Dos realidades que parten al país en dos, moral, emocional y materialmente. El asunto es en cual de estas dos realidades te ha tocado vivir en los últimos 14 años y los que restan - porque esto no termina aún y que tan dispuesto estás en disfrutarlo, aceptarlo, sobrellevarlo, o más bien sobrevivirlo. Y creo que justamente eso es lo que tenemos que entender, que no, no somos iguales, que una mitad se siente apoyada y la otra se siente afectada, y que en el camino ambas nos quedamos sin vida a manos de la inseguridad de la cual nadie se hace cargo. Lo interesante de todo esto, es que esa misma mitad que hoy apoya incondicionalmente al sucesor nombrado a dedo de presidente difunto, como protegiendo su legado sagrado, será la misma que con vara dura mida día a día la gestión de lo que viene, esperando la misma paternidad que veremos que tanto tiempo puede ser mantenida sin los recursos y sin la carisma y personalidad de un líder nato como Hugo Chávez Frías.

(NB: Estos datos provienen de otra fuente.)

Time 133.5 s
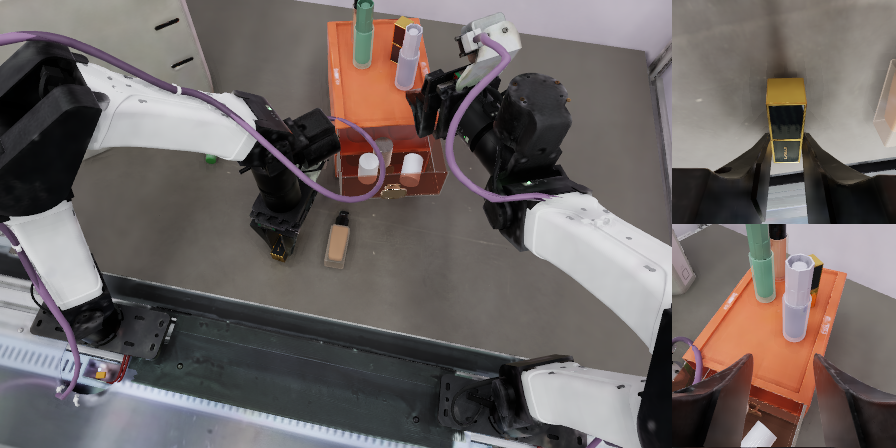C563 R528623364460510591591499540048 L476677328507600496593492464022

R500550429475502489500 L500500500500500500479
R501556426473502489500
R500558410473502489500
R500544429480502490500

¿Qué viene? No tengo idea. No tengo miedo. Estoy montada en el mismo barco del cual no me pienso bajar y trabajo para darle a mi hija lo mejor que puedo, porque mi padre no es Chávez, porque mi relación con la figura paterna es catastrófica y visceralmente deteriorada, porque desde los 17 años me mantengo sola y no soy dependiente de hombre alguno, y porque mi vida no está hipotecada. Sigo en resistencia.